Discussion on the security of Open source Web program backstage

I. Preface

I do not know how recently Miss campus life, miss the canteen of fried rice. At that time will go to a variety of security BBS brush posts, like to see others write some of the security skills or experience of the summary; At that time BBS on a lot of article title are: Successful infiltration of XXX, successfully took xxx. Here is an invasion of a university in the Philippines article leads to the theme of the article, we first briefly look at the process. The university website uses the open source Web program called Joomla, (1) The youth uses a Joomla already exposes the loophole to enter the Web backstage (2) The youth uses the Joomla backstage uploads the restriction not to be strict flaw to upload a Webshell (3) controls the host to bestow our country national flag.

The original invasion of a host so easy, the administrator decisively to the Web program security patches. The administrator's work is over, as a security practitioner again to think is not Joomla backstage here can upload Webshell is not a problem, if Joomla backstage can not upload Webshell, it is not possible to reduce the possibility of invasion and loss. The following goes into the topic of this article: Web Daemon Security.

Ii. Introduction

Many domestic sites are based on Open source Forum, CMS built, such as Discuz, Phpwind, Dedecms and so on. These programs are the leader in the domestic open source Web program, but also pay more attention to security. Usually people pay attention to more is SQL injection, XSS these can directly steal user data vulnerabilities. Online because of the number of weak password intrusion cases, in addition to user data leakage events occur, relying solely on password protection backstage was broken, the possibility of social workers more and more. Get a management background password, combined with the background of arbitrary code execution, file inclusion or command injection, such as loopholes to get a shell, stealing user information is not difficult. At this time the security of the background program becomes a short board.

Discuz is a popular forum program, the author here to its background program for example, simple analysis of its security, the following directly to see some cases of vulnerability (DISCUZ latest version has been patched, please upgrade to the latest version of the user in time-discuz! X3.1 R20140101).

Iii. Case Studies

Tips: The $settingnew mentioned below is a variable that discuz the background store form data, which can be controlled by the backend user.

Case one: Improper user input data filtering logic

Vulnerability file: x3\source\admincp\admincp_setting.php

Analysis：

Case two: two injections

A brief introduction to two injections, the malicious user Alice in a place malicious data and stored in the database, in a does not directly lead to security issues; B refers to the data stored at a, triggering a security issue.

Vulnerability file: x3\source\admincp\admincp_setting.php

Analysis：

Case three: Vulnerabilities caused by new logic in program upgrades

Vulnerability file: x3\source\admincp\admincp_adv.php

Case FOUR: The bug patch is imperfect

Vulnerability file: x3\api\uc.php

Analysis：

The issue was publicly available as early as 2010 and the government issued a timely fix

For more information please refer to: http://www.oldjun.com/blog/index.php/archives/76/

Iv. Summary

These examples are mainly the author's practical experience of some of the summary, not necessarily comprehensive, hoping to give you some ideas; for example, the two injections mentioned above, $settingnew [' Seccodedata '] [' type '] This variable is not filtered, $ Other arrays of settingnew may not be filtered, and there are many similar problems, and you can try them on your own. There are two main directions for code auditing: (1) The risk function is traced up and (2) the user input is entered into the dangerous function; Dangerous functions here are mainly related to code execution: eval, Assert, file contains: include, require, etc. Command execution: System, EXEC, etc., write documents: fwrite, file_put_contents, etc.

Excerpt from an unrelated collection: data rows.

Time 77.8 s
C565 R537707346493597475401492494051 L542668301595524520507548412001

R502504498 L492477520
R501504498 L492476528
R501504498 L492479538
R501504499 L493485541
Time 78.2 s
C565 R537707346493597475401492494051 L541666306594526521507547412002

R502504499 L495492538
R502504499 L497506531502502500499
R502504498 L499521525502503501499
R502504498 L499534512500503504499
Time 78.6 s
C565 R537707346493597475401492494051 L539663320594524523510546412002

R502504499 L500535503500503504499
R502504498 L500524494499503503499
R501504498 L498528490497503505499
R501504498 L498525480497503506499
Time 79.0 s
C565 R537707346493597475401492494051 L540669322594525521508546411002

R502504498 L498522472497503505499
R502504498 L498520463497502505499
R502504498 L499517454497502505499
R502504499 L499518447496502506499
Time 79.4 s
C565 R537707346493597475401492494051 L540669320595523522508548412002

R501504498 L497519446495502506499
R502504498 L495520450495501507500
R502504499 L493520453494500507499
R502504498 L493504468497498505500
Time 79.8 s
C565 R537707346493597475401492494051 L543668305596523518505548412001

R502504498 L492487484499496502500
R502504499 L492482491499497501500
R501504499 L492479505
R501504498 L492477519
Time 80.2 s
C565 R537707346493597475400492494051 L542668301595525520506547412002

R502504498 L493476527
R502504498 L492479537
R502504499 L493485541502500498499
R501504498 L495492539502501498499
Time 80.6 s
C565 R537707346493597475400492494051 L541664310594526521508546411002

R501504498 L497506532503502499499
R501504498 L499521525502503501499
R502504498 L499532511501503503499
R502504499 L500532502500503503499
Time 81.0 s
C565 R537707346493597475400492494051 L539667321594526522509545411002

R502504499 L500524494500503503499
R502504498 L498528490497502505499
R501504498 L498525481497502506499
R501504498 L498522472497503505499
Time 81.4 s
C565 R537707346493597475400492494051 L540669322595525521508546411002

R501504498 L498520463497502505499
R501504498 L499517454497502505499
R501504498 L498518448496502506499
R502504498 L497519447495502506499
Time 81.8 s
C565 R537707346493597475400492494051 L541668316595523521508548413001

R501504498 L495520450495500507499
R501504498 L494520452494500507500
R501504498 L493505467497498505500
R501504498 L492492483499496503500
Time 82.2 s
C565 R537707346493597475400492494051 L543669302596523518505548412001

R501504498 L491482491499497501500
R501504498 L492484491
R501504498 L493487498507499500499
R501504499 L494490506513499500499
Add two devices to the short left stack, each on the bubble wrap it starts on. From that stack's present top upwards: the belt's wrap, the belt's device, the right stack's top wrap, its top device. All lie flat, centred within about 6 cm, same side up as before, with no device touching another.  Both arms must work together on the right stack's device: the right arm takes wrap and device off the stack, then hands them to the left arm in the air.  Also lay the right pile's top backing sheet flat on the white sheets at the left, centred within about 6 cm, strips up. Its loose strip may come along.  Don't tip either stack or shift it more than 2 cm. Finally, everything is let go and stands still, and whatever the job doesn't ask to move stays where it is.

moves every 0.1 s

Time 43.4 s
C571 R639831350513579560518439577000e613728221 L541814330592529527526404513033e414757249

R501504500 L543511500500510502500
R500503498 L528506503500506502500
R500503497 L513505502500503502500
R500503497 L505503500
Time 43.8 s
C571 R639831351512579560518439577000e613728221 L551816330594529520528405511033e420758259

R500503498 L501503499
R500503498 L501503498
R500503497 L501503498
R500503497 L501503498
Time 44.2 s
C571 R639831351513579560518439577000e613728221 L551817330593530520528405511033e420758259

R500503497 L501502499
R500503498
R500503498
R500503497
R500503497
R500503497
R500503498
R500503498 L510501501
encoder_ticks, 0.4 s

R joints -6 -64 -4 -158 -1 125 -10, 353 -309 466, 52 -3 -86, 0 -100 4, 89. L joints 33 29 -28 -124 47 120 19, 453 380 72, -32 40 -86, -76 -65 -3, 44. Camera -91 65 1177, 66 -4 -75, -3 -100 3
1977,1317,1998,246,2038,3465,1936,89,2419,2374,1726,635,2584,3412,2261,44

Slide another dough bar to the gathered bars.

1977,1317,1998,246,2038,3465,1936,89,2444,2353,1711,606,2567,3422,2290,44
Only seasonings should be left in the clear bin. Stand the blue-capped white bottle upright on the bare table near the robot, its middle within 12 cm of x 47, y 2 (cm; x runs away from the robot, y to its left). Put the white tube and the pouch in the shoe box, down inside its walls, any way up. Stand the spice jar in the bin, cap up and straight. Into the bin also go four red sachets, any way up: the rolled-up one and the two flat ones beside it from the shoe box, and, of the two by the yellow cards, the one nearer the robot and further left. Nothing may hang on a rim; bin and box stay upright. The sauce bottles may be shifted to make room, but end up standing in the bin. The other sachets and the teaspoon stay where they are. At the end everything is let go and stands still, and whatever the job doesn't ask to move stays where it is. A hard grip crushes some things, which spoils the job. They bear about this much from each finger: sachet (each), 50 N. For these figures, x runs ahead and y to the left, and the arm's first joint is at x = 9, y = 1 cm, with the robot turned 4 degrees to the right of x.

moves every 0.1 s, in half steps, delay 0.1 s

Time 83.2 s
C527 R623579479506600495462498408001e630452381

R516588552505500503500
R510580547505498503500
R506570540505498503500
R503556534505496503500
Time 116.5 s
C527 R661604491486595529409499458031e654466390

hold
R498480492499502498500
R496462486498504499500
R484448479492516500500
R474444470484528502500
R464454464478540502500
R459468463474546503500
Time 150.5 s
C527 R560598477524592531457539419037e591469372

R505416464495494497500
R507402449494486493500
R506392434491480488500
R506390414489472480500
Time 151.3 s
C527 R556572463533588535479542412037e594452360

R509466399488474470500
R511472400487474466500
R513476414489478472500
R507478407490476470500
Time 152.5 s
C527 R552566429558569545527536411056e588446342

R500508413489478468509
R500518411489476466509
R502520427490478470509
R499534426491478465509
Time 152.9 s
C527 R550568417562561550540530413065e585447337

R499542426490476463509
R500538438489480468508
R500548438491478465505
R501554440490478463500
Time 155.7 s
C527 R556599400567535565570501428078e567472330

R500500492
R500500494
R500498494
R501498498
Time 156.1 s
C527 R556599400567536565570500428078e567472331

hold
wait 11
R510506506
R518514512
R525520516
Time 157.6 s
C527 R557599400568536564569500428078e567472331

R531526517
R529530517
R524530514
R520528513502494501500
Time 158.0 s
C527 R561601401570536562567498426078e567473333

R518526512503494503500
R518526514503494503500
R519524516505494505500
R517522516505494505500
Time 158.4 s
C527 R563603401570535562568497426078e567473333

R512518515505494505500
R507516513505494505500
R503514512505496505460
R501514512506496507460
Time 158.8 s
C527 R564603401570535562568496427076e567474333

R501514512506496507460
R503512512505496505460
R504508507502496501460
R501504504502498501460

Methods of code audit two articles are recommended here:

Https://code.google.com/p/pasc2at/wiki/SimplifiedChinese

Http://wenku.baidu.com/view/c85be95a3b3567ec102d8a12.html

V. Reflection

1, all input is harmful;

Background program user input compared to the foreground mainly increased background form data, in addition to some background support upload files (such as dz1.5 Custom sql), upload the contents of the file also belong to input; Must be strictly controlled and filtered.

2, safety awareness;

In fact, many of the loopholes are not caused by technical problems, but we lack of security awareness, do not pay attention to the security of the tragedy. The third and fourth, in particular, should not have happened at all; security advocacy and basic security training for developers.

3, loophole review;

(1) Developers receive vulnerabilities to summarize the causes of the vulnerability and review the code for similar problems. Sometimes developers just tinker with security personnel or white hat-provided vulnerabilities, and another code that has similar problems is not patched and continues to leak. This will also bring more hidden dangers, hackers are very willing and good at summing up the reflection, each patch is actually to the hacker to expand the idea, if the repair is not completely serious consequences.

(2) The security personnel needs to carry out the test confirmation after the developer patching completes, the above case four is the vivid example. In case of condition, security personnel should tidy up some common bug fix guidelines, this can also improve work efficiency.